Dominik D. Freydenberger

Project Summary

Introduction
Objectives

Introduction

The goal of this project is the development of new variants of regular expressions with backreferencing, in particular variants that can be optimized efficiently.

Regular expressions are a formal model from theoretical computer science that is used to define formal languages. Since their introduction in 1956, they have been extensively studied not only in formal language theory, but also in areas as, for example, database theory or bioinformatics.

In parallel to this development, practical computer science has adopted regular expressions as a standard model for the definition of patterns in strings. Common applications include the search in texts or data bases, filter rules for servers, and intrusion detection systems.

Over the years, regular expressions in practical computer science evolved into a model that is significantly different from the classical regular expressions in theory. One important difference is the adoption of a backreference operator, commonly called backreferences. These backreferences are used in almost all modern software libraries for regular expressions.

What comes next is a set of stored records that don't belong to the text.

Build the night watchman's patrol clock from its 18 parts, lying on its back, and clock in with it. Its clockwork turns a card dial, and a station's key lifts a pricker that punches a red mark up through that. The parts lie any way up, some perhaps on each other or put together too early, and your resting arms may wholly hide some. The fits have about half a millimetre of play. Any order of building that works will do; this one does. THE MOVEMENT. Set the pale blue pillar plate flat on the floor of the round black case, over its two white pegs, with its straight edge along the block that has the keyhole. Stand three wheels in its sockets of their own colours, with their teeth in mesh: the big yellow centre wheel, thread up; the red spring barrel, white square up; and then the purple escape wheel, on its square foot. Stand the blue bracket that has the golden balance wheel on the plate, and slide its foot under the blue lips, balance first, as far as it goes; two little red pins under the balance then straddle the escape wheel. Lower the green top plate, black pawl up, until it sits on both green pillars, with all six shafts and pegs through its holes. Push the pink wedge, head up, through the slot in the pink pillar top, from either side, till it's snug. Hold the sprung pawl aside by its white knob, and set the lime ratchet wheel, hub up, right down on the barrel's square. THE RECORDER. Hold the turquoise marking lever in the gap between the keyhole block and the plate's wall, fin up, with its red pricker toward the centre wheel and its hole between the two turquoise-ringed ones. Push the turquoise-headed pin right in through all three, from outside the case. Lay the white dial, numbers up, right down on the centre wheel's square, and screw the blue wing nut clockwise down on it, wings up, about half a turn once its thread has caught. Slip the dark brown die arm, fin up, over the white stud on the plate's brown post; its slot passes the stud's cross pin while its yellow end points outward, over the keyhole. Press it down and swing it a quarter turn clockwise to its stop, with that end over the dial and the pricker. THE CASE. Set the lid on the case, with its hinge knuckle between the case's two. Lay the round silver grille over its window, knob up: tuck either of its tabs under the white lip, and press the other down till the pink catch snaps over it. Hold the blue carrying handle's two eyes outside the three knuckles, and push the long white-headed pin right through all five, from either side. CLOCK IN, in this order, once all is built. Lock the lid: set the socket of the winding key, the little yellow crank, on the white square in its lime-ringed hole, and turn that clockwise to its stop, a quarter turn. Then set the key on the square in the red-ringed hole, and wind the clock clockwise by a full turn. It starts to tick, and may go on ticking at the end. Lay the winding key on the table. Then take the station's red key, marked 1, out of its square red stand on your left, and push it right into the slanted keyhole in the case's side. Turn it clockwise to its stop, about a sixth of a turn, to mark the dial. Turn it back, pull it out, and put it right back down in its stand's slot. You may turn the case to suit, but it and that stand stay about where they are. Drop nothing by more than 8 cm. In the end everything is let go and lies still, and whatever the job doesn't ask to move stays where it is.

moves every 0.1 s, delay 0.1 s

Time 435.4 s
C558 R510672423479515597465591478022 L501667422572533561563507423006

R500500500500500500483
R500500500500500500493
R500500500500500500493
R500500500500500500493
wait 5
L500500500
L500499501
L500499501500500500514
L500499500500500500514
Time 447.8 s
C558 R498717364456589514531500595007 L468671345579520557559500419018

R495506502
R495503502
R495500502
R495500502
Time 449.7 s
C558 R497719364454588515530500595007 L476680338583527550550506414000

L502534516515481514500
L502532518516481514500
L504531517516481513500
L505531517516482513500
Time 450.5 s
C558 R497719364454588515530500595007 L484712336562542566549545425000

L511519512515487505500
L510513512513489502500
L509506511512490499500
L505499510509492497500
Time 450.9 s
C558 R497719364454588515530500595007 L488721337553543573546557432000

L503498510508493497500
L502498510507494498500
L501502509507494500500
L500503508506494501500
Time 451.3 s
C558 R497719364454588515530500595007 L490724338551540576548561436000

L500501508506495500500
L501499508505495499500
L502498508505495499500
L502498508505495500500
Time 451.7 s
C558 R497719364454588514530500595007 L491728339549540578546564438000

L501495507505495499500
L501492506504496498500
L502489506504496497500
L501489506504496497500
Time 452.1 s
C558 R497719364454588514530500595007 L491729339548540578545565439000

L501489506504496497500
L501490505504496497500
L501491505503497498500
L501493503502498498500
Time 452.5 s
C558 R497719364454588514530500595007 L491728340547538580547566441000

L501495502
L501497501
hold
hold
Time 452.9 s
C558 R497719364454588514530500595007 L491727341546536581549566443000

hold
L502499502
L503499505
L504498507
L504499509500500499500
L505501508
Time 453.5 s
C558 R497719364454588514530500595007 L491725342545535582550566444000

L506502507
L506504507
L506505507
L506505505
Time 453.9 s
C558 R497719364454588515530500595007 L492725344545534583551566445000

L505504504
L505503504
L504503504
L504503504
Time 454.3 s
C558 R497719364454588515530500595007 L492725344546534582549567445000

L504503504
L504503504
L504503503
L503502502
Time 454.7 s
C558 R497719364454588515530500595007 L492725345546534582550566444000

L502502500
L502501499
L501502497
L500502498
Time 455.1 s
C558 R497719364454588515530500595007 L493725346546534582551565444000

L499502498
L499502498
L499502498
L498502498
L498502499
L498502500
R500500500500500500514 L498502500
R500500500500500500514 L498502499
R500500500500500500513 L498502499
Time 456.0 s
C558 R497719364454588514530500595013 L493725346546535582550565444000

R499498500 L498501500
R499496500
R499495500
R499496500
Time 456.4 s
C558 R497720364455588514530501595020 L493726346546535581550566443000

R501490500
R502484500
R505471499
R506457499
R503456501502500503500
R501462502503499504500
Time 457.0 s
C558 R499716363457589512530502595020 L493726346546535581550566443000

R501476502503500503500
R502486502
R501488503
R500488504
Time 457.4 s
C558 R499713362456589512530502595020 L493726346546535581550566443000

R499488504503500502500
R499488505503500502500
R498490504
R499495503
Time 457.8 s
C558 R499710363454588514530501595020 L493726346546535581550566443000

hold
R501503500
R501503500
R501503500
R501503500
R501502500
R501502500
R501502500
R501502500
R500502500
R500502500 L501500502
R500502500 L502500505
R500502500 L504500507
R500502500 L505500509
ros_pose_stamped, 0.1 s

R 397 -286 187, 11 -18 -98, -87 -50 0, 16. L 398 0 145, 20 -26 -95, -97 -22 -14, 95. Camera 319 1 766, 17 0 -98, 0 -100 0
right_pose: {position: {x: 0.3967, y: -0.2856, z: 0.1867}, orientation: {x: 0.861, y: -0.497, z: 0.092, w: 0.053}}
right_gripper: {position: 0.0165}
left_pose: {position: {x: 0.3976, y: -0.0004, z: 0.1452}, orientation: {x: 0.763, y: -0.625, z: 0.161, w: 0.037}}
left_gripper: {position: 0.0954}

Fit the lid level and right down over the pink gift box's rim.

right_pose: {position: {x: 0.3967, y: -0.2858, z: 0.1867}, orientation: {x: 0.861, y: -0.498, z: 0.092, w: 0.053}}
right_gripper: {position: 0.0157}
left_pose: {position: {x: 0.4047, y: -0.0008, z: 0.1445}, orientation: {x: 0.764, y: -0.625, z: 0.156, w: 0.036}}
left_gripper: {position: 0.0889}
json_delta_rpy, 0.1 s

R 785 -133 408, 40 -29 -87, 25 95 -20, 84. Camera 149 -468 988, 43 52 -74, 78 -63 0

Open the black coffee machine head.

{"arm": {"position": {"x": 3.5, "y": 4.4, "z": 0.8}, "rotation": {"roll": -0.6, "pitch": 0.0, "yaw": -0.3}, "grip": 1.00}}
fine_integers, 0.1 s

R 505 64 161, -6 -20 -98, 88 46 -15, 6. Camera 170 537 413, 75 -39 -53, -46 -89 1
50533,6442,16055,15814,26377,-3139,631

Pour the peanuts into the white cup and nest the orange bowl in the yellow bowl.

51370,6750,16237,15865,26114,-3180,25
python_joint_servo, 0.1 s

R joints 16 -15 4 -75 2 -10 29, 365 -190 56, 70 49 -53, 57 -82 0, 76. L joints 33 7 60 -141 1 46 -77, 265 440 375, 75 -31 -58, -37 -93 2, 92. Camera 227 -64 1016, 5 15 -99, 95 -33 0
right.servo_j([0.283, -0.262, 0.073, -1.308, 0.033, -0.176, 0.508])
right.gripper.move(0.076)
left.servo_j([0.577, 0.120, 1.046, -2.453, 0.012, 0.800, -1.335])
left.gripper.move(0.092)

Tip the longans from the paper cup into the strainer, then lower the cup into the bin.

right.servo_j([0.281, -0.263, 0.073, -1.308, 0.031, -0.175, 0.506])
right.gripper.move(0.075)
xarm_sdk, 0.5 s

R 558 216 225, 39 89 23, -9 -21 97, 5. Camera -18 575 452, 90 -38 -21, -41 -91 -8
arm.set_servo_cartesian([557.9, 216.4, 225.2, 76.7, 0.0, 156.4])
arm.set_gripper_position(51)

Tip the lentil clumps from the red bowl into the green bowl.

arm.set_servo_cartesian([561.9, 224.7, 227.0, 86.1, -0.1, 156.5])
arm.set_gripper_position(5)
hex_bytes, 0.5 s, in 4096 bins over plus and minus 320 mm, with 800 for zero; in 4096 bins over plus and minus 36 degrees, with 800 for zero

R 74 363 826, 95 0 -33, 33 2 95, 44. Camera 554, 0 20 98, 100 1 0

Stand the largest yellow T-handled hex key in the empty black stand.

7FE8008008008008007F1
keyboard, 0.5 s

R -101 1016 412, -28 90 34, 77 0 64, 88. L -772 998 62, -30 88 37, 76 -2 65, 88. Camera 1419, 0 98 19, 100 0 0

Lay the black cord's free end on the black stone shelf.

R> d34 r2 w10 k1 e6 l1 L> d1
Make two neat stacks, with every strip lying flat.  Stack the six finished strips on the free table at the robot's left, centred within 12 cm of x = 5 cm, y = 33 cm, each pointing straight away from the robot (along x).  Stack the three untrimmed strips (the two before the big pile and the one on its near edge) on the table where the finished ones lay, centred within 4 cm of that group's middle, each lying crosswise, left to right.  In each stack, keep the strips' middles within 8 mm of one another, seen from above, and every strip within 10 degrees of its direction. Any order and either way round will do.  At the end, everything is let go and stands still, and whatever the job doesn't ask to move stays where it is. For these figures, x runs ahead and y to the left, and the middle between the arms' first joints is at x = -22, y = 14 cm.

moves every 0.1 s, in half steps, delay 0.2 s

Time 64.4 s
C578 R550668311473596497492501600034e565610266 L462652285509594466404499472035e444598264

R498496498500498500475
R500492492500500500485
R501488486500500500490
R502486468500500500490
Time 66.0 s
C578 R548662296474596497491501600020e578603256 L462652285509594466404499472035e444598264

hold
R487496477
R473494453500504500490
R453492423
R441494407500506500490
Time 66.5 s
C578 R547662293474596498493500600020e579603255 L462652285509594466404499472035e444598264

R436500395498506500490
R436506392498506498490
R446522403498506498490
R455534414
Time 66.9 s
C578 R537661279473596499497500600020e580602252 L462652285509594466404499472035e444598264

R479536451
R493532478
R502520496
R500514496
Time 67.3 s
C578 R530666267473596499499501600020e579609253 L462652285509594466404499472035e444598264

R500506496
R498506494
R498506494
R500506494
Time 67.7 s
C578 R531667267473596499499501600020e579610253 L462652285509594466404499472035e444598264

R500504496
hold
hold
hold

On the one hand, extending regular expressions with backreferences increases their expressive power significantly. On the other, it also reduces their manageability. For example, matching regular expressions with backreferences is an NP-hard problem.

In many applications of regular expressions, the same expression is used multiple times. For efficiency reasons, it is preferable to use a regular expression (with backreferences) that is of minimal length. Hence, an algorithm that converts a regular expression (with backferences) into an equivalent expression of minimal length would be of great practical use.

As shown in Freydenberger (2013), such a minimization algorithm does not exist. This holds even if the expression is restricted to use only a single backreference. These results also apply to a number of different minimization criteria.

Objectives

The central task of this project is to identify classes of restricted regular expressions with backreferences that can be minimized effectively and efficiently. In contrast to previous theoretical examinations of regular expressions with backreferences, this project will focus on other structural restrictions than the number of backreferences. In particular, it will be necessary to examine classes that do not have enough power to define the full class of regular languages.

A secondary goal is the application of the obtained results to closely related areas, in particular to the learning of regular expressions with backreferences, and the transfer of these results to related models, in particular various query languages from database theory.